Um homem muito rico, mas que sempre deixou claro que separa o privado do público, Lira estava pegando garapa nos quatro cantos do estado, levando deputados, prefeitos e vereadores na conversa.

No entanto, quando a Folha de São Paulo revelou que ele recebe 1 milhão de reais por mês só das demandas junto ao governo Temer e salários e vantagens agregadas ao cargo de senador, a pancada do bombo mudou.

Passou a ser chamado de “Lira Garapão ” nas redes sociais e as suas próximas visitas às bases custará muito mais do que suas viagens semanais de jatinho à Miami.

“O dinheiro do homem é como orelha de freira. Ninguém ver a cor”, me disse um prefeito.

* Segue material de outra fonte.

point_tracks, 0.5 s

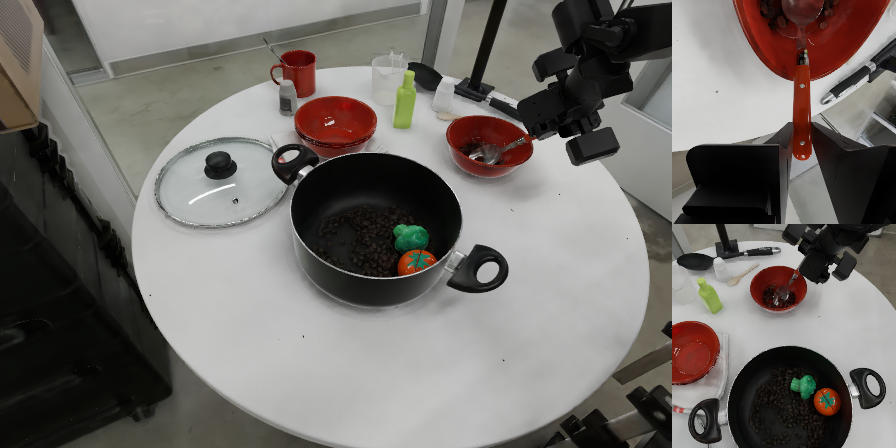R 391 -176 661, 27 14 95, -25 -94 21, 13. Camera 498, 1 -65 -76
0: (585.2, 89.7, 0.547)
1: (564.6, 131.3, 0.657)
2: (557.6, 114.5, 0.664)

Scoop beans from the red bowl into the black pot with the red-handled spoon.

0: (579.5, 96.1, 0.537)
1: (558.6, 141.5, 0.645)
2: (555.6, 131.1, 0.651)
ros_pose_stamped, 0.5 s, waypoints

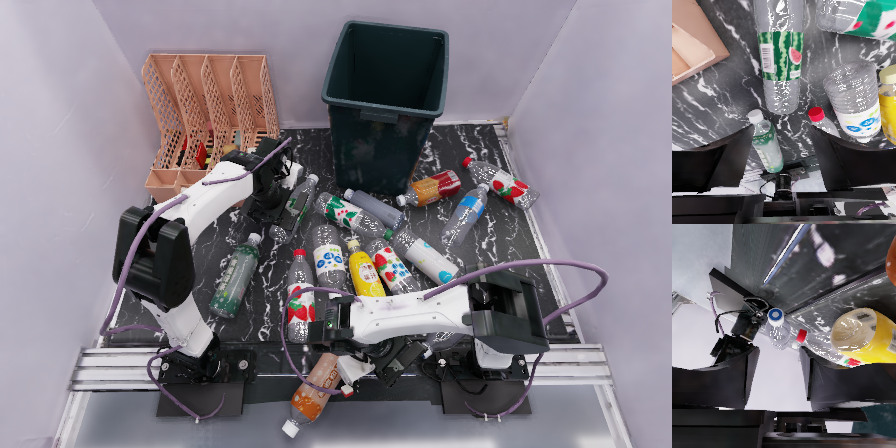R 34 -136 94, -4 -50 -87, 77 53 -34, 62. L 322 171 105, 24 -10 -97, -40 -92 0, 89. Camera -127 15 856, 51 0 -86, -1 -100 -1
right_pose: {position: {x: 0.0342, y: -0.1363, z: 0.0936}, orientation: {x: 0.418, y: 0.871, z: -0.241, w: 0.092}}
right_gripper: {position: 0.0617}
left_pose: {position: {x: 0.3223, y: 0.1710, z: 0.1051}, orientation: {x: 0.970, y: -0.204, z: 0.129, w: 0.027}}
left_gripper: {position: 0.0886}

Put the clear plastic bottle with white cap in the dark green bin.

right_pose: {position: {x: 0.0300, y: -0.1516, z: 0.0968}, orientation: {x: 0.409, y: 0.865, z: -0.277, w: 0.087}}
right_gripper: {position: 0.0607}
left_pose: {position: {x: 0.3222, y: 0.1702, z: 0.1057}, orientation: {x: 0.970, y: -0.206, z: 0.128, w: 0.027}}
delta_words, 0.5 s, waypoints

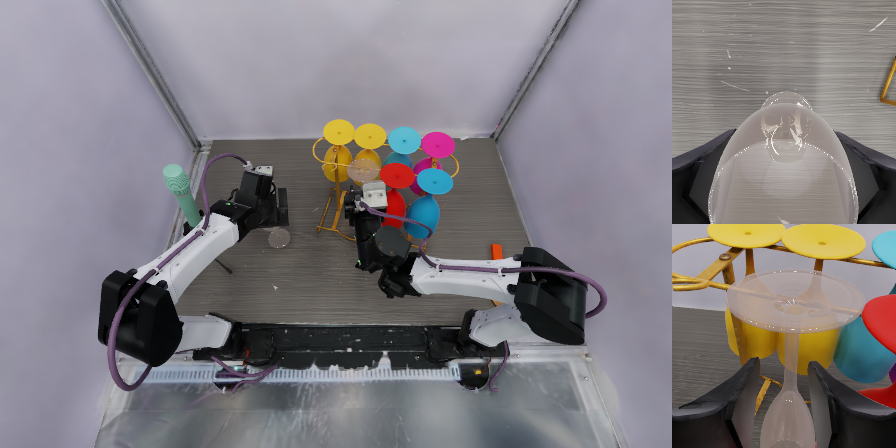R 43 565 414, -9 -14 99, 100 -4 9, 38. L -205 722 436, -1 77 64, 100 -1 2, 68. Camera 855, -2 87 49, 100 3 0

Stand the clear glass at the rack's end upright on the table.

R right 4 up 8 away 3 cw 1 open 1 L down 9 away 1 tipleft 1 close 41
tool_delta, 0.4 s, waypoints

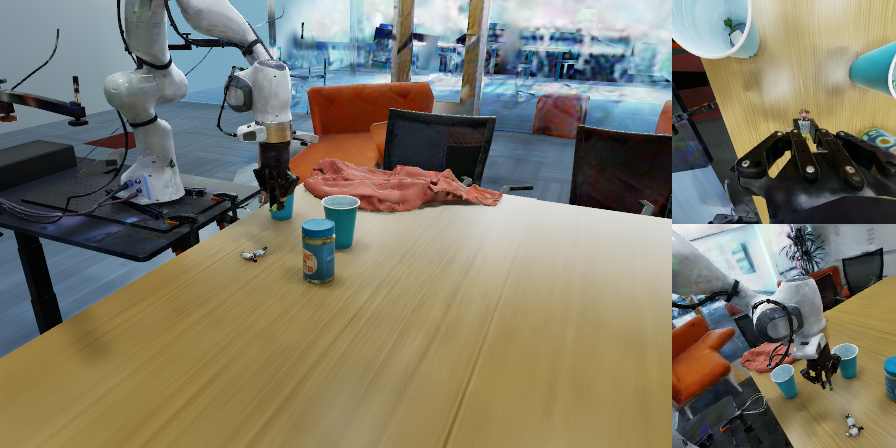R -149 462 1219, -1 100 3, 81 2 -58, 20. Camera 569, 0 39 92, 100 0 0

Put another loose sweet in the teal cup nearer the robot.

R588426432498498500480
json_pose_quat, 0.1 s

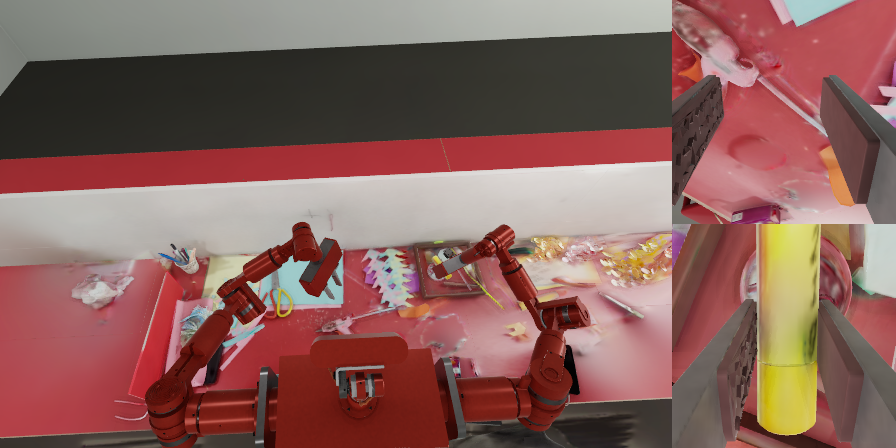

Essa fonte me contou que no sertão as lideranças ligadas a Lira, e que esperam que ele seja a chuva de 2018, já fazem uma conta muito fácil de se entender, conforme mostro abaixo:

48 x 1 = 48 milhões.

Entenderam? Vou explicar: Lira vem recebendo 1 milhão por mês entre salários de senador, vantagens agregadas e o aluguel de 300 mil de um móvel locado ao poder público. Logo, 4 anos de mandato x 1 milhão totalizará 48 milhões.

“Lira Garapão” perdeu o discurso e não conseguirá mais passar manteiga em venta de gato.

Encontraram marca de batom em sua samba canção. Ou dá ou desce!